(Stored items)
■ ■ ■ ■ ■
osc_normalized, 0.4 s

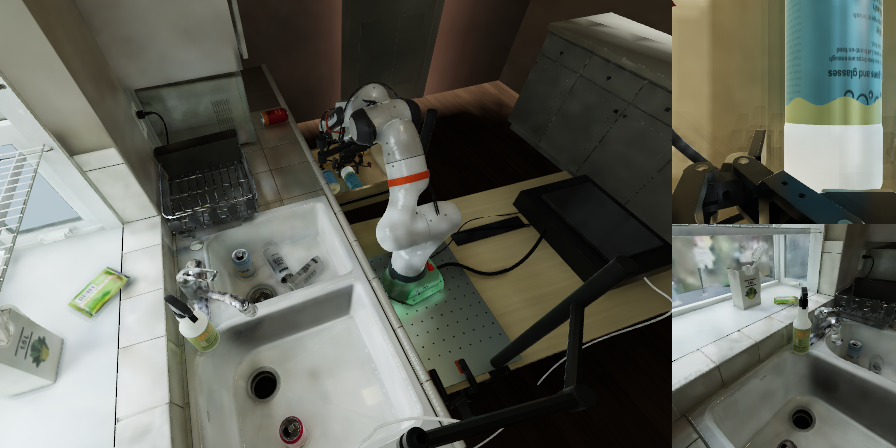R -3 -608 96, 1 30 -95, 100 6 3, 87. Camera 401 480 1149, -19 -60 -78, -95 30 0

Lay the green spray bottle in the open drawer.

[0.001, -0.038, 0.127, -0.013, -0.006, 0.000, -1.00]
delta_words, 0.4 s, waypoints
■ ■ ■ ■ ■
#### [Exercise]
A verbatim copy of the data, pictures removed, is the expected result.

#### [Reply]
osc_normalized, 0.4 s

R -3 -608 96, 1 30 -95, 100 6 3, 87. Camera 401 480 1149, -19 -60 -78, -95 30 0

Lay the green spray bottle in the open drawer.

[0.001, -0.038, 0.127, -0.013, -0.006, 0.000, -1.00]
delta_words, 0.4 s, waypoints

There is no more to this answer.